“The beauty of the earth is the first beauty. Millions of years before us the earth lived in wild elegance.
Landscape is the first-born of creation.”
John O’Donohue – Beauty: The Invisible Embrace
Wherever I travel, be it a wild or settled place, I find fundamental archetypal presences in the land. As a photographer and video artist based in the San Francisco Bay Area, my practice seeks to reveal this in the physical landscape, informed by my reading of history, ecology, philosophy, and archetypal psychology. Questions arise when I encounter space in an intimate way.
Is beauty necessary? A numinous beauty inhabits the vast forests and deserts of the American West. There, I feel most fundamentally at home, amid the ever-varied and receding horizon, shifting light, alone with clouds or clear blue sky. In the silence that prevails I can hear myself think. What is necessary for our relationship to the endangered natural world are images that honor the intimate individual realities of specific places.

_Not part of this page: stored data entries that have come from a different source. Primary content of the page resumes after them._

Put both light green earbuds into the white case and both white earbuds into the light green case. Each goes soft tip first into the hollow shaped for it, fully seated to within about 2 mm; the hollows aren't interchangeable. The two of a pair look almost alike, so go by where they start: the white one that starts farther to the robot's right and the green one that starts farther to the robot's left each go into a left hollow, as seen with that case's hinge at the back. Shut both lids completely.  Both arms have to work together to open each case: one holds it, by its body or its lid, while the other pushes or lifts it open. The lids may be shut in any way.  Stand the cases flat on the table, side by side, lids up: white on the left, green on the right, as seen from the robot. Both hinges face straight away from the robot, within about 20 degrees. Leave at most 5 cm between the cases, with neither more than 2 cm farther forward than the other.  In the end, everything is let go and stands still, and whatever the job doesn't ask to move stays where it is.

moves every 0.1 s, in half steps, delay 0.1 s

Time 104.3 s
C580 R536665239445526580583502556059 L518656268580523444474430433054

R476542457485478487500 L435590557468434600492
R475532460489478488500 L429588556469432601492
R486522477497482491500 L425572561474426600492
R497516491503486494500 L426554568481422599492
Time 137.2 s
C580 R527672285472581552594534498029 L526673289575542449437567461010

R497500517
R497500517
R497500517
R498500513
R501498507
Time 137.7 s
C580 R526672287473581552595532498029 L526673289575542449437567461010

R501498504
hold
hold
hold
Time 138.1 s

Mindful seeing can call forth feelings of awe, rapture, or foreboding without the overblown, oversaturated and thus falsified pictures common to commercial landscape photography. As an artist deeply committed to finding, documenting, and sharing knowledge of fragile and remote places, my practice includes using my work in presentations for communities in both in person and online settings as well as in traditional gallery installations.